Jupyter notebooks and materials for in-class lab demonstrations and exercises.
We recommend setting up a dedicated computing environment for this class using conda. You can set up this conda environment locally or on the PNI server (i.e. scotty). To log onto the PNI server, connect to the Princeton VPN and use ssh
from the command line with your username/password; e.g. ssh [email protected]
(let the instructor know if you've never done this before). In the first step, we'll install miniconda in your home directory. If you already have a working conda installation, you can skip this step.
If you're on a Windows machine, use PowerShell, Cygwin, PuTTY, or Windows Subsystem for Linux to log onto the PNI server, then proceed to the following Linux instructions.
If you're on a Linux machine (e.g. the PNI server), use the following:
cd ~
wget https://repo.anaconda.com/miniconda/Miniconda3-latest-Linux-x86_64.sh
bash Miniconda3-latest-Linux-x86_64.sh
If you're on a Mac, use the following instead:
cd ~
curl https://repo.anaconda.com/miniconda/Miniconda3-latest-MacOSX-x86_64.sh -o Miniconda3-latest-MacOSX-x86_64.sh
bash Miniconda3-latest-MacOSX-x86_64.sh
Next, we'll create a conda environment for the class and activate that environment.
conda create --name neu502b
conda activate neu502b
Now we'll install some necessary packages (and their dependencies) into our conda environment.
conda install jupyterlab scipy git matplotlib seaborn
conda install -c conda-forge gh
Later in the course, we'll install some additional packages (but don't worry about this for now); for example:
pip install nilearn
conda install -c conda-forge mne-base
conda install pytorch
Create a GitHub account at https://github.com if you don't already have one. Next, in the terminal configure git with a username and email.

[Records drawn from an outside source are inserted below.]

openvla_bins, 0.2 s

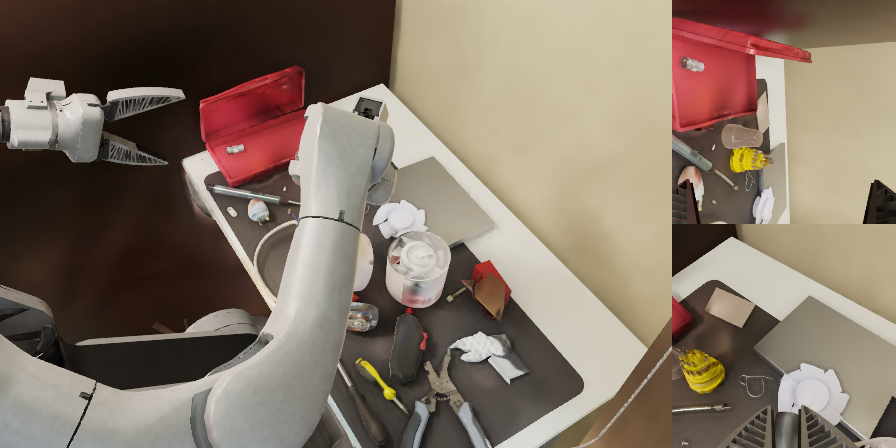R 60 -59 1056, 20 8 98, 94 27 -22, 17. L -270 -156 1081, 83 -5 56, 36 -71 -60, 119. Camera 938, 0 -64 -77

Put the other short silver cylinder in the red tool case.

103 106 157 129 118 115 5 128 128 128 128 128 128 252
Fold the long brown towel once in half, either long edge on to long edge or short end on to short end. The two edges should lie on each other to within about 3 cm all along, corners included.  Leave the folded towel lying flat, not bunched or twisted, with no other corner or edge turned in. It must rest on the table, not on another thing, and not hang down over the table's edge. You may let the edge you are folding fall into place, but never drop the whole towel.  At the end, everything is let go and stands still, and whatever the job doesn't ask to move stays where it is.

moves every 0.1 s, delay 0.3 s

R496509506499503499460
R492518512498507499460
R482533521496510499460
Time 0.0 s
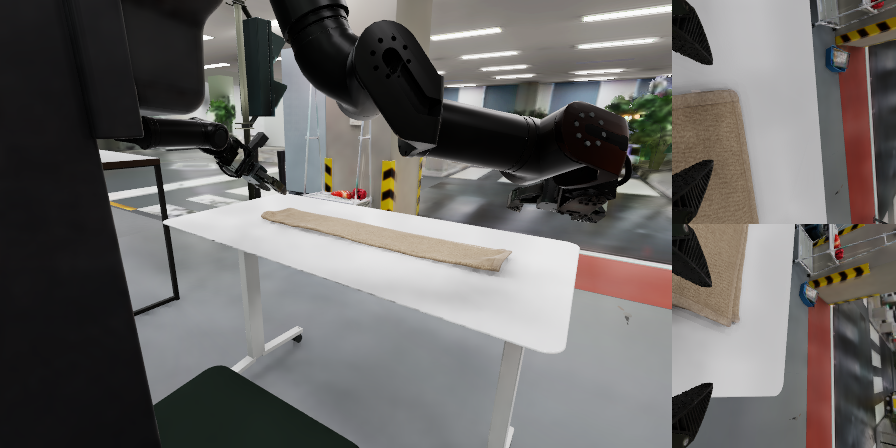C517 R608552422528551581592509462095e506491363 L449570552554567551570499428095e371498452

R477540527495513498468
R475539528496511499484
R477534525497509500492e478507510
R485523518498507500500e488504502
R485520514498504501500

git config --global user.name "Your Name"
git config --global user.email "[email protected]"
Begin authenticating with GitHub from git.
gh auth login
Select GitHub.com
, HTTPS
, Yes
and Paste an authentication token
. Then, navigate to https://github.com/settings/tokens in a browser. Click Generate new token and enter a nickname of your computer in the Note field (e.g. macbook, scotty). Set the expiration to No expiration. Click repo, read:org, and user; then, click Generate token. Copy the token and paste it into Paste your authentication token
on the command line.
On the GitHub repository page (https://github.com/NEU502B/neu502b-2024), click the Fork button at top right. Click Create fork to create a copy of the repository on your own GitHub account.

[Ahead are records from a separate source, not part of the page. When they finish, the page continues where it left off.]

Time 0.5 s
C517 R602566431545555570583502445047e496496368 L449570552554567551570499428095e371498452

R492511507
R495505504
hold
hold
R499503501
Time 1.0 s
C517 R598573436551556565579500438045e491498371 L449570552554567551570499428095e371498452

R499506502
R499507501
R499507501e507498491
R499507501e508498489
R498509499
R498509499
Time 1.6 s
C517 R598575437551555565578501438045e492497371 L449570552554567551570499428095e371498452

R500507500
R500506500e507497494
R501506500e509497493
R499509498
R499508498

Back to the terminal: If you don't already have a directory for this class, make one (mkdir neu502b
) and navigate into it (cd neu502b
).
Now, you'll clone your own fork of the repository (specify your GitHub username below) into your class directory:
git clone https://github.com/username/neu502b-2024
cd neu502b-2024
You can download and run the notebooks on your local computer, on the PNI server, or run them on the cloud using Colab. To run the notebooks locally, navigate your terminal to your neu502b
directory and run jupyter lab
.
To run the notebooks on the server, we'll use port forwarding with an SSH tunnel to render the remote notebook in your local browser. First, log onto the server (e.g. ssh [email protected]
). We recommend starting a persistent tmux
session on the server (you can learn more about tmux
here):
tmux new -s neu502b
You'll need to (re)activate the conda environment again inside the tmux session. Now, we'll start running Jupyter in the tmux
session on the remote server (without a browser):
jupyter lab --no-browser
Next, copy the full URL output by the jupyter lab
command on the server (including the authentication token); e.g. http://localhost:8888/?token=abcdefghijklmnopqrstuv0123456789abcdefghijklmnop
Now, open a local terminal and set up an SSH tunnel using the remote port (8888
in the above example):
ssh -NL 8888:localhost:8888 [email protected]
Finally, open a browser and copy the full URL output by the jupyter lab
command into the browser's URL bar. This should render the remote Jupyter session in your local browser, allowing you to efficiently interact with notebooks on the server.
This workflow follows best practices described in the Princeton Handbook for Reproducible Neuroimaging, and more details as well as other useful tips can be found there.